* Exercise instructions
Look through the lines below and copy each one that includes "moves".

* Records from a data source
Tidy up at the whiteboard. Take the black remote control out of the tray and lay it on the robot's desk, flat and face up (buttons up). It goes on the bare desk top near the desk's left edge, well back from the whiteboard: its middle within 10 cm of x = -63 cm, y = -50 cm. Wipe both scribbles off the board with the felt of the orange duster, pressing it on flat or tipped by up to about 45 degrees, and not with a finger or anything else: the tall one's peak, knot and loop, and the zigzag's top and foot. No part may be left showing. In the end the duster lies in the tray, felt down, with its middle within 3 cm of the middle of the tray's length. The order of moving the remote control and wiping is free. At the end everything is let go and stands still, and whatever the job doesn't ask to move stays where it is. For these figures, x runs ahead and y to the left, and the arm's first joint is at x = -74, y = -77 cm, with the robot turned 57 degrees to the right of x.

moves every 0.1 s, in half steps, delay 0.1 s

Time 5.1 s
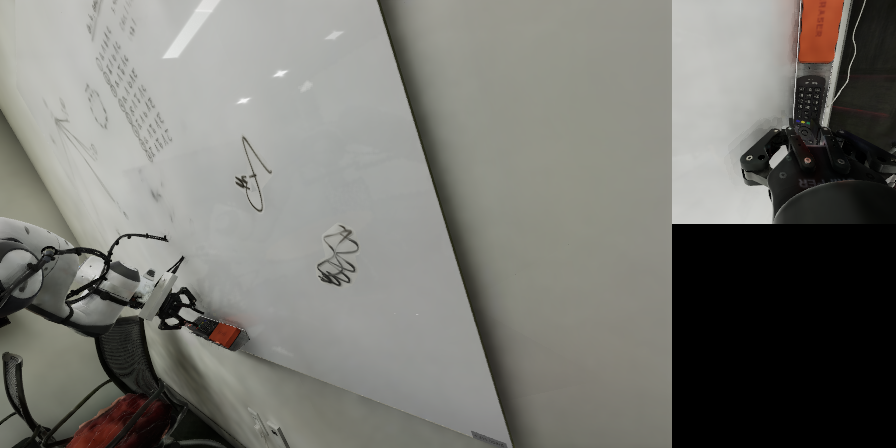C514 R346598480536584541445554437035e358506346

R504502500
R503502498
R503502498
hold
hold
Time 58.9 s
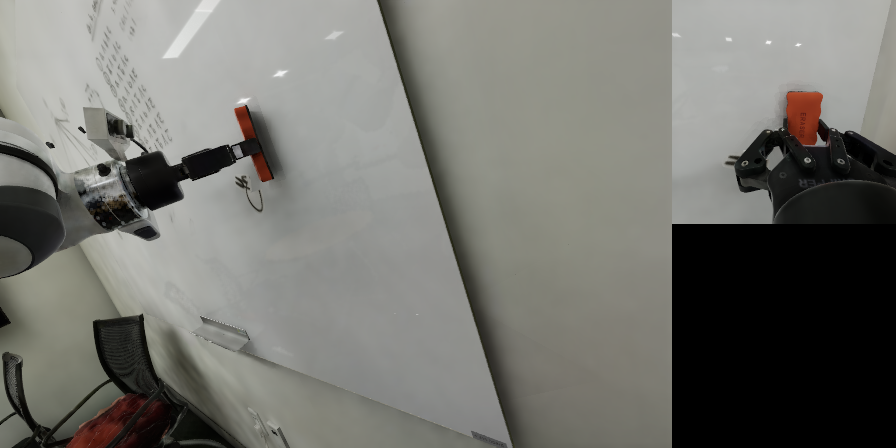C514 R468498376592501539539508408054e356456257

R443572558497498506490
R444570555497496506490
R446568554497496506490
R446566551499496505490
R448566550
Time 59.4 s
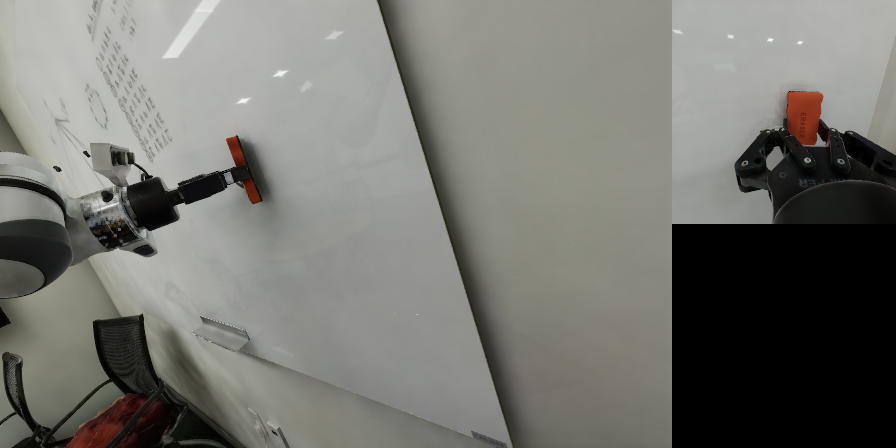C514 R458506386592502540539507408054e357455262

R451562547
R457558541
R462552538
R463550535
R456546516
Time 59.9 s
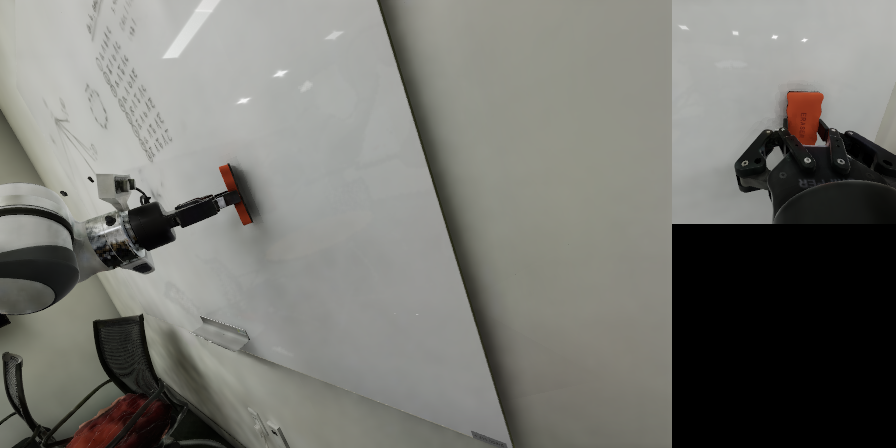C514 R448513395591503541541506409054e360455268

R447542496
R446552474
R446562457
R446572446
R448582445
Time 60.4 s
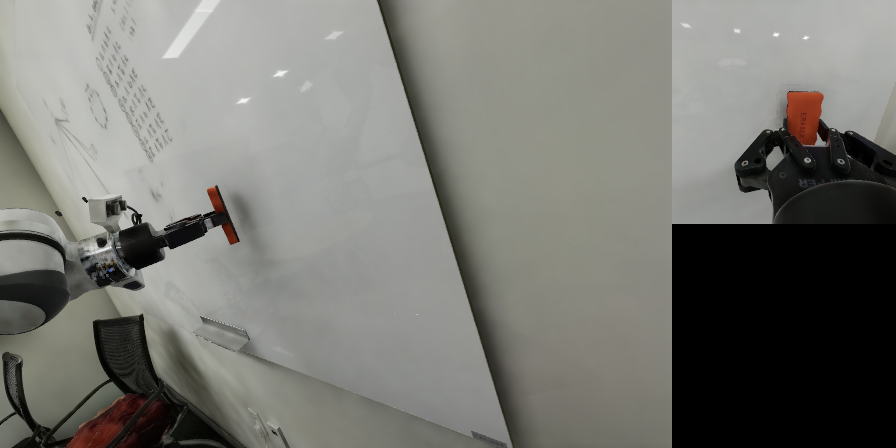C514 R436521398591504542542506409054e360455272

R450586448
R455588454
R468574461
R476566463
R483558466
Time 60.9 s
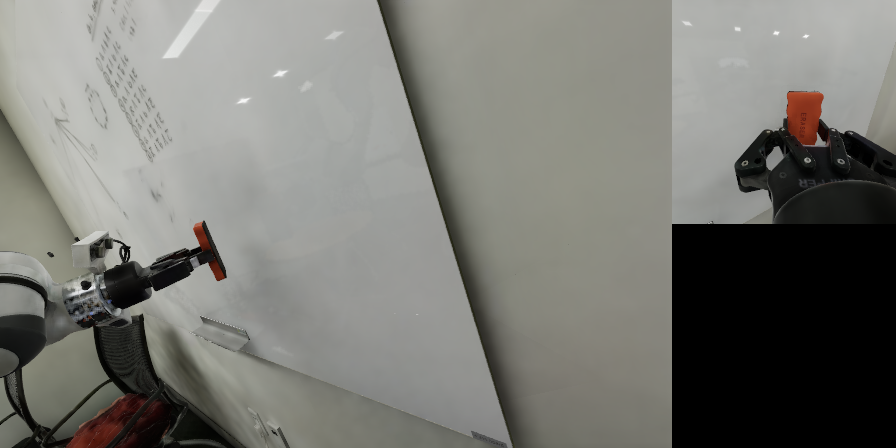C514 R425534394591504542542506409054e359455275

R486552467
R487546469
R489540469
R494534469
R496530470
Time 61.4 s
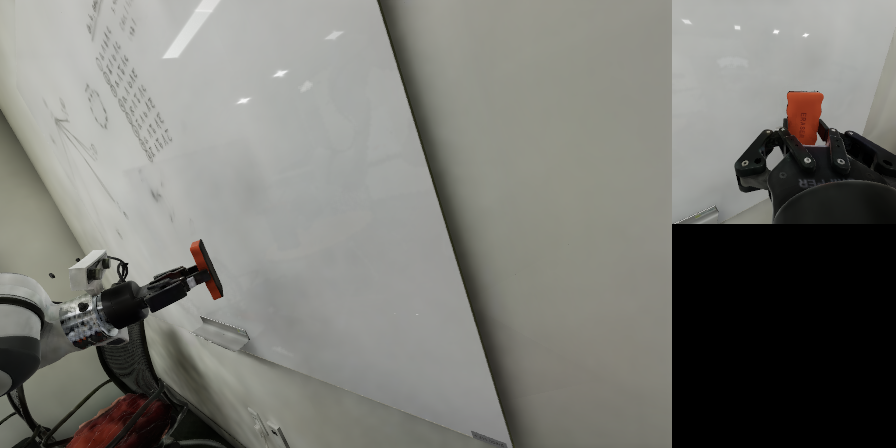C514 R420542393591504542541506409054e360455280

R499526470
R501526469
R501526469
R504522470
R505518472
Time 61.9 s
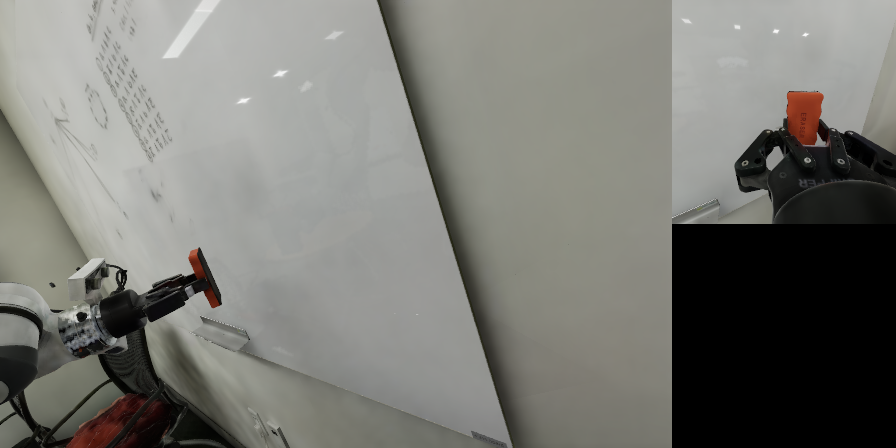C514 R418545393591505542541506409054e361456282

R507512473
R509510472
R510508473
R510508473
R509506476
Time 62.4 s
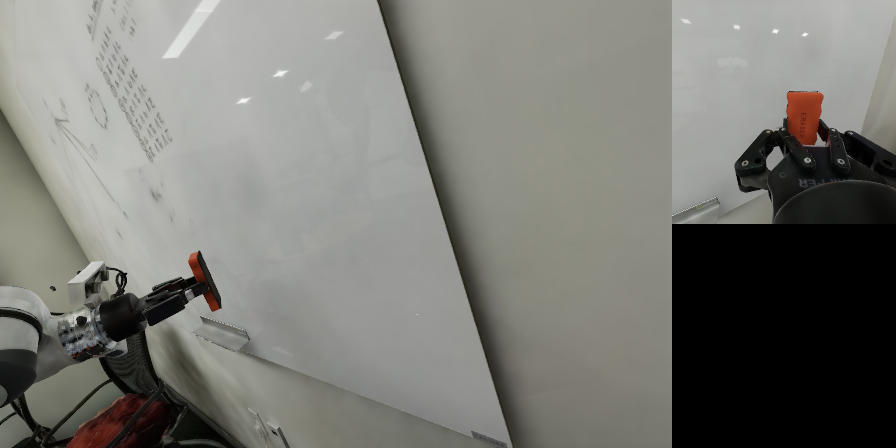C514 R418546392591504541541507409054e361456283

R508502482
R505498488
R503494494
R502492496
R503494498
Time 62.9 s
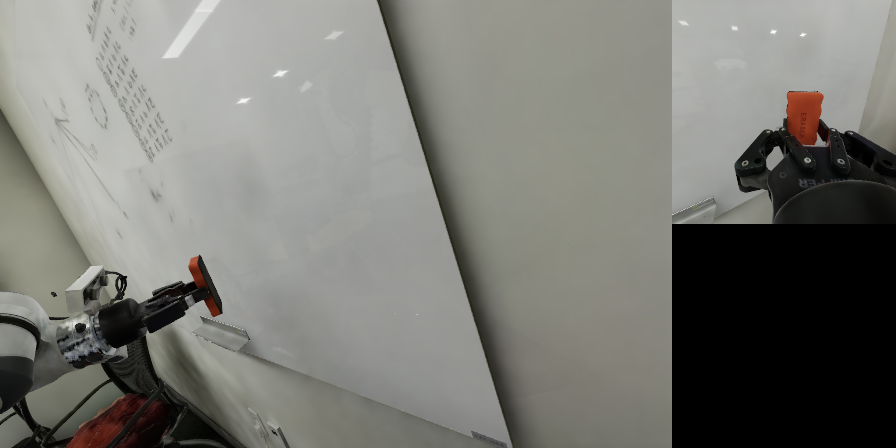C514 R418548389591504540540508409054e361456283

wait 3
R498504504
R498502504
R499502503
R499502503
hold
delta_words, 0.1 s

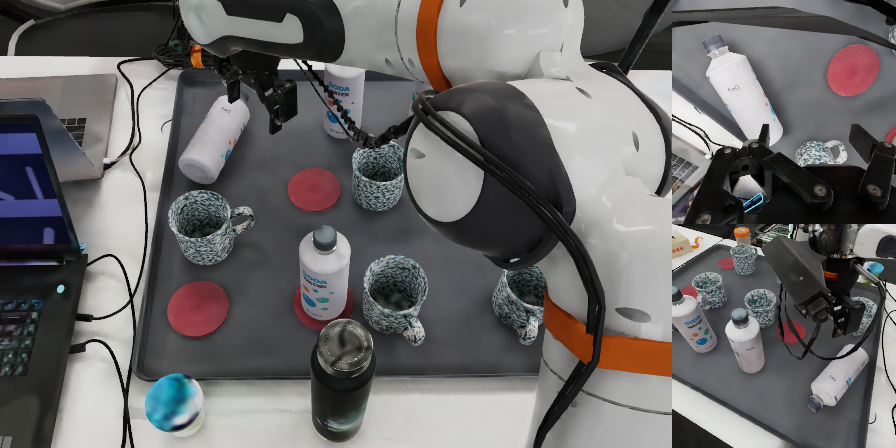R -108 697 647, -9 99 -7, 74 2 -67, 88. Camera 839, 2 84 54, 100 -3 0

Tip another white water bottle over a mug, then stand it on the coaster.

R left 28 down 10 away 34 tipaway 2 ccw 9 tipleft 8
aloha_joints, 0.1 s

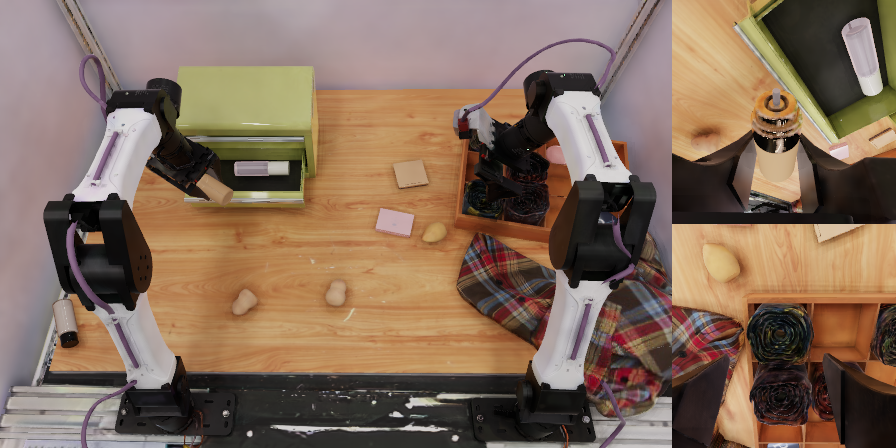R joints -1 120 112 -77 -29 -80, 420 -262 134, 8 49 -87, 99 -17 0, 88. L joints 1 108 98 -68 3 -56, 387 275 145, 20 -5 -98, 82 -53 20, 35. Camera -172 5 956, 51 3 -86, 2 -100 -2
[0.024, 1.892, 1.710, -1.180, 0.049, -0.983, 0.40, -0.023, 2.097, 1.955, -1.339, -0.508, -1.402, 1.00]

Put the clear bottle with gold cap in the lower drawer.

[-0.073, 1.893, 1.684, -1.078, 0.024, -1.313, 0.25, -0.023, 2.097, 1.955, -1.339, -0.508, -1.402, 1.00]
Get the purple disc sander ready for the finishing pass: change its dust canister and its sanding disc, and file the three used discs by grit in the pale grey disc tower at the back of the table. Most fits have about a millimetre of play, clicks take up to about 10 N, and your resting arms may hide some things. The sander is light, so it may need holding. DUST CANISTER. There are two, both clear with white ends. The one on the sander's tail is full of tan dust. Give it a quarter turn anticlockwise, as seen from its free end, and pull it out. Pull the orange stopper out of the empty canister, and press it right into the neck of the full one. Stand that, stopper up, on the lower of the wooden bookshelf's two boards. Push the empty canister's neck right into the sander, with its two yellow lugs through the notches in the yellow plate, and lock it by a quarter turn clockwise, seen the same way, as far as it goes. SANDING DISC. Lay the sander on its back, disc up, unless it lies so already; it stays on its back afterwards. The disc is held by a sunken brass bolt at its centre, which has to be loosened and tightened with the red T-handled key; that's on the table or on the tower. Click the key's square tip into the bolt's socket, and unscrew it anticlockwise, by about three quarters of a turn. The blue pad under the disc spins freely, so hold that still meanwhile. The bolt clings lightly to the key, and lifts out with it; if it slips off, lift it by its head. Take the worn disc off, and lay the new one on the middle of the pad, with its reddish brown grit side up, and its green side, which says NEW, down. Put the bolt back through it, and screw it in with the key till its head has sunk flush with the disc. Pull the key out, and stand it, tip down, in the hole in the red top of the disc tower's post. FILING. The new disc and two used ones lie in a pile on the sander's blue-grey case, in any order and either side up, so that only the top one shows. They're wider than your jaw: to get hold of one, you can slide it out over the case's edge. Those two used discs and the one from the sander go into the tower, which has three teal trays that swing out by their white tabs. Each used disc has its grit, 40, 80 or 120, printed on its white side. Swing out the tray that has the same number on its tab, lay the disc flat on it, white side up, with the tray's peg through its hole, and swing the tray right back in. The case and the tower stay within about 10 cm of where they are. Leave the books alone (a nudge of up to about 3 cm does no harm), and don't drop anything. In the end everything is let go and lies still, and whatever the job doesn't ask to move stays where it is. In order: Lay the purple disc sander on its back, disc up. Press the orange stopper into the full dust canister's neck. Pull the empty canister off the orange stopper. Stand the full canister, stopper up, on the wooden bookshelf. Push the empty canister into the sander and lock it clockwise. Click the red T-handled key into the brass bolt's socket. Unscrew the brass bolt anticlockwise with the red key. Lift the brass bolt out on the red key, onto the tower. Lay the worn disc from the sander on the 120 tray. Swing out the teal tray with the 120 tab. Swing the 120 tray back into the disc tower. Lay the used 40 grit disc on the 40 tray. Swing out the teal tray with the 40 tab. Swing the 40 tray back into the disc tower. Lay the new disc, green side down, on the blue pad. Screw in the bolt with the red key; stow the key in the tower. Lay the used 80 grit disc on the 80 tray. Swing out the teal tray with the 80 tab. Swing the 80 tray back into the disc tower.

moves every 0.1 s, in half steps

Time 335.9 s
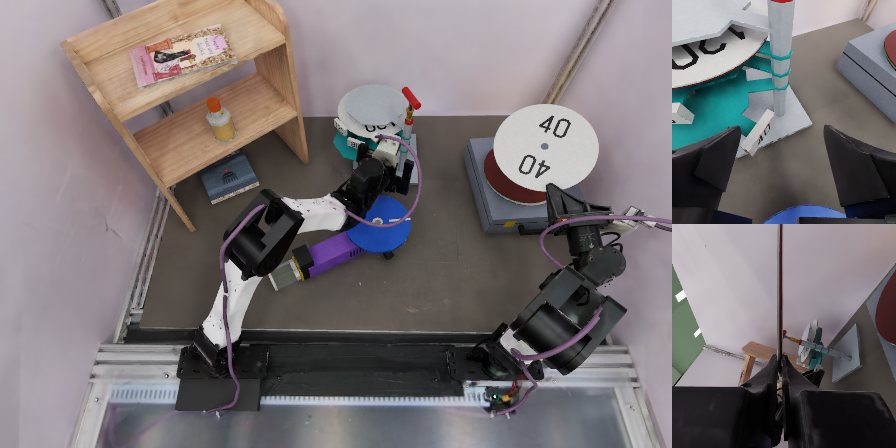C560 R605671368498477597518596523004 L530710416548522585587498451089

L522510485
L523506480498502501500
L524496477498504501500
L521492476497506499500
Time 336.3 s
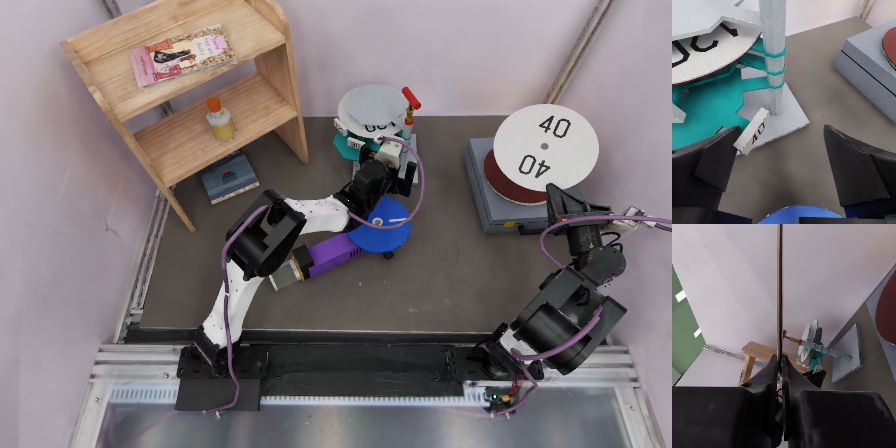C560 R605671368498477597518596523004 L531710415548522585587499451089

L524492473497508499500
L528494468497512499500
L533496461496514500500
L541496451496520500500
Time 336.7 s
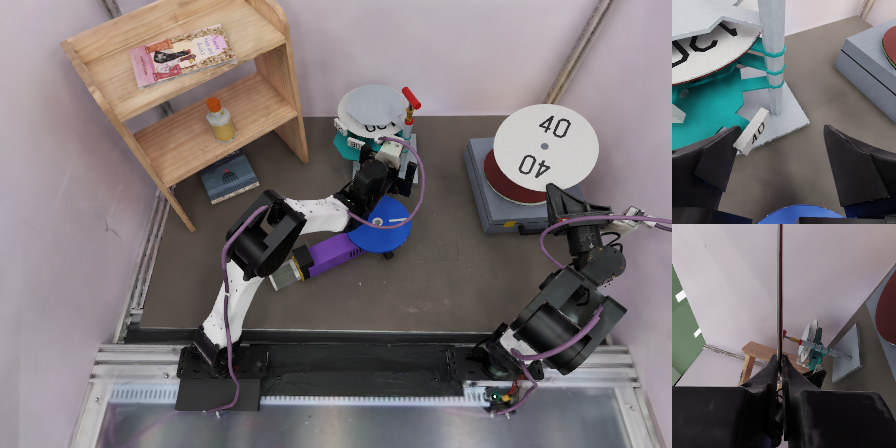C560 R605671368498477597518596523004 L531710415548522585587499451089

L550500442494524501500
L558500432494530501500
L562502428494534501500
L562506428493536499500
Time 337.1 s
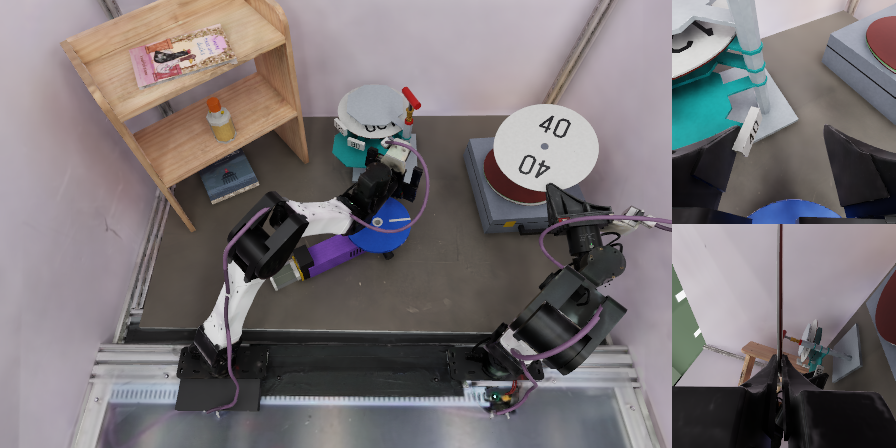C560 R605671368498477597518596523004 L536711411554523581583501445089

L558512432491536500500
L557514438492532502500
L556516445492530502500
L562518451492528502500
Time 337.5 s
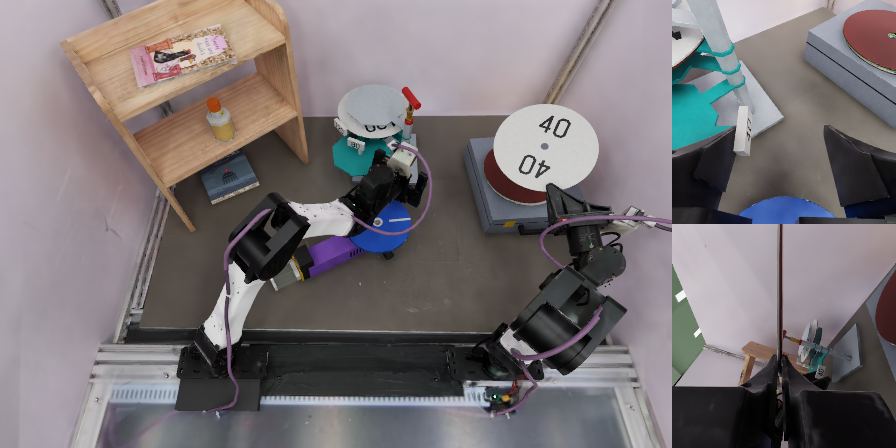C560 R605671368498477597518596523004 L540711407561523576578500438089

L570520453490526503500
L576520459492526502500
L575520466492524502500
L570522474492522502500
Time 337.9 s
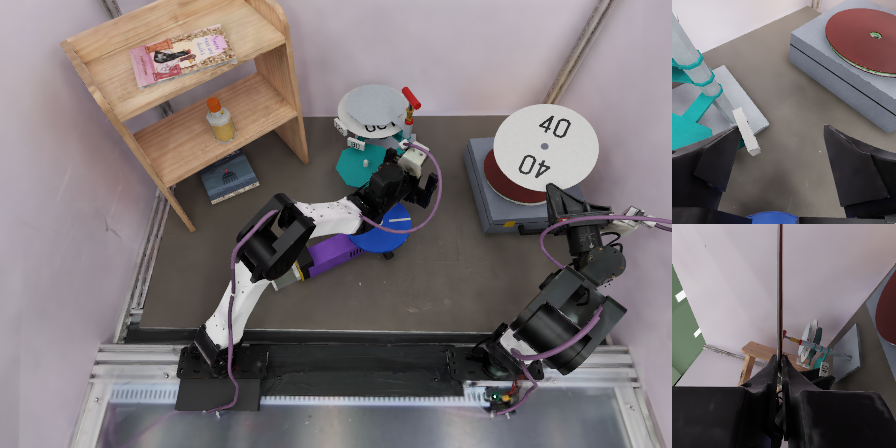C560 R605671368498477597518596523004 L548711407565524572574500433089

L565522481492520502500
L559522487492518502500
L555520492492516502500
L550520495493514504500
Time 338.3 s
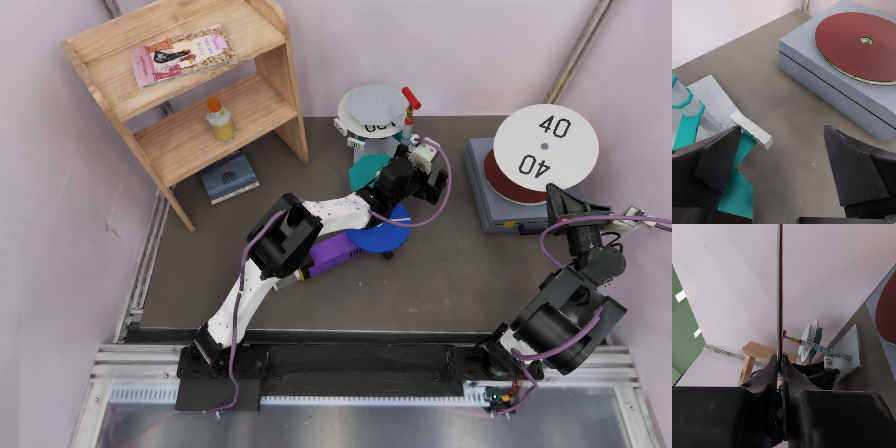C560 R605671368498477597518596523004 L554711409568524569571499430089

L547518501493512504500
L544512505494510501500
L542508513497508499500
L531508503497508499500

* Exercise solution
moves every 0.1 s, in half steps, delay 0.1 s
moves every 0.1 s, in half steps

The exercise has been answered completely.